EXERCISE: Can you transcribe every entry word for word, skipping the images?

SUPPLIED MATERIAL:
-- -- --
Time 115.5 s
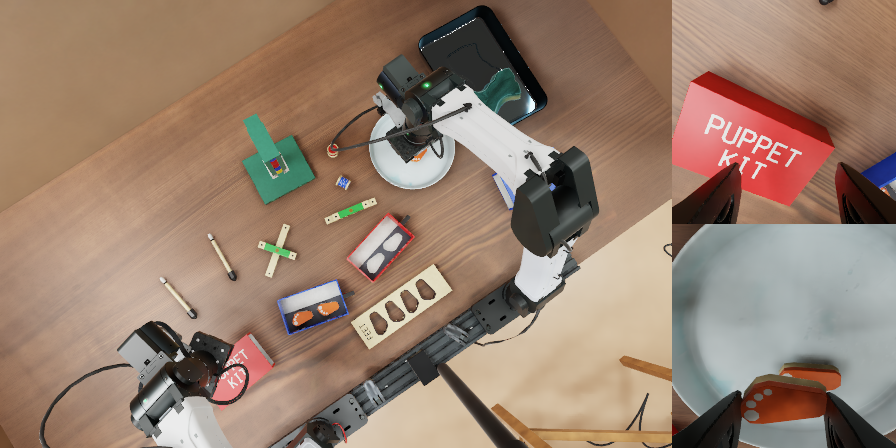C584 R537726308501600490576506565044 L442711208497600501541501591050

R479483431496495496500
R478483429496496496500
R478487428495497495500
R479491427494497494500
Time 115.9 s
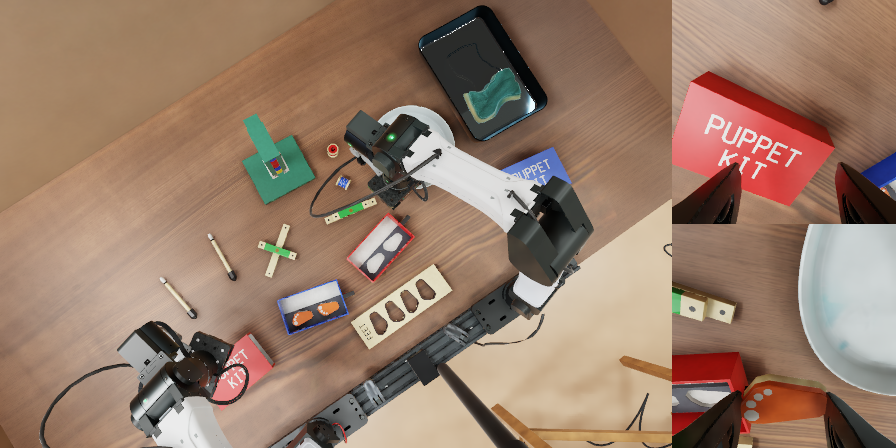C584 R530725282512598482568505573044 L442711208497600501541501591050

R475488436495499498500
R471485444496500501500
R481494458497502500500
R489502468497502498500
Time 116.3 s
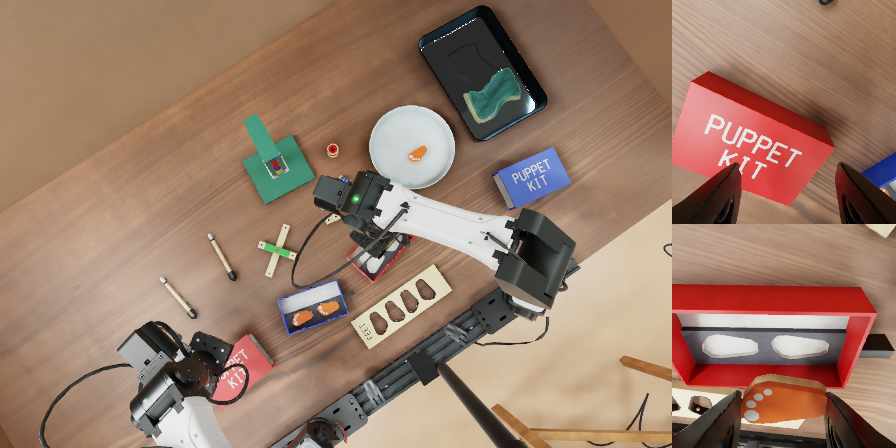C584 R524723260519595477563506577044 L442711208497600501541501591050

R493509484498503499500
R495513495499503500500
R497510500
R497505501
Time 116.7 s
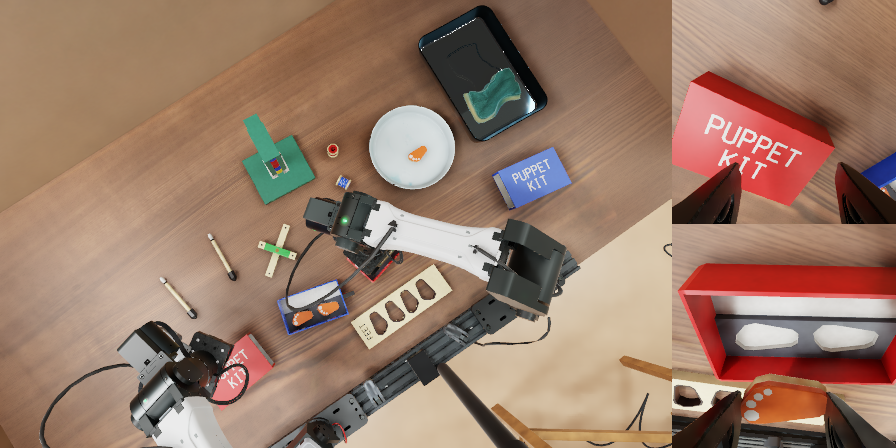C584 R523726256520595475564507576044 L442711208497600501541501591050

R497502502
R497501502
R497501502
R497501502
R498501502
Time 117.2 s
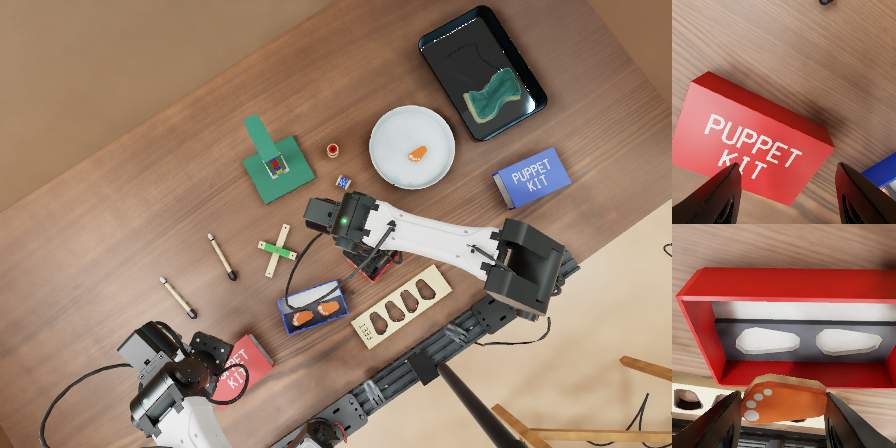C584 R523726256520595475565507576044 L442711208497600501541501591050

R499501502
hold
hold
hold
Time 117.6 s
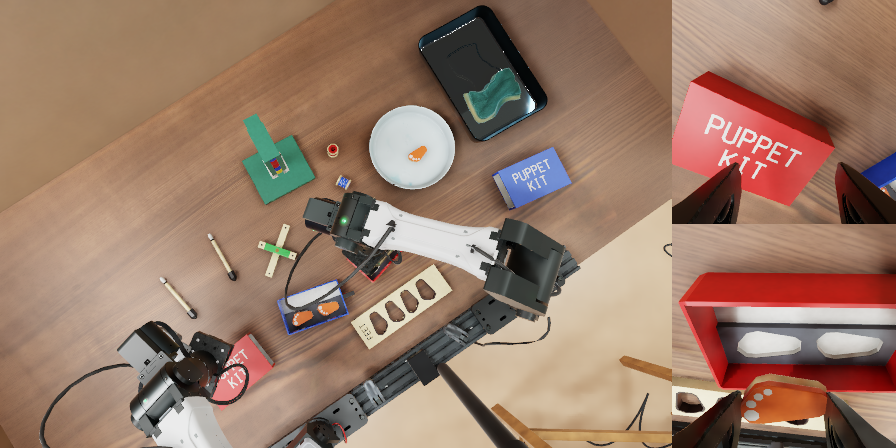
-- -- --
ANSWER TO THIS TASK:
Time 115.5 s
C584 R537726308501600490576506565044 L442711208497600501541501591050

R479483431496495496500
R478483429496496496500
R478487428495497495500
R479491427494497494500
Time 115.9 s
C584 R530725282512598482568505573044 L442711208497600501541501591050

R475488436495499498500
R471485444496500501500
R481494458497502500500
R489502468497502498500
Time 116.3 s
C584 R524723260519595477563506577044 L442711208497600501541501591050

R493509484498503499500
R495513495499503500500
R497510500
R497505501
Time 116.7 s
C584 R523726256520595475564507576044 L442711208497600501541501591050

R497502502
R497501502
R497501502
R497501502
R498501502
Time 117.2 s
C584 R523726256520595475565507576044 L442711208497600501541501591050

R499501502
hold
hold
hold
Time 117.6 s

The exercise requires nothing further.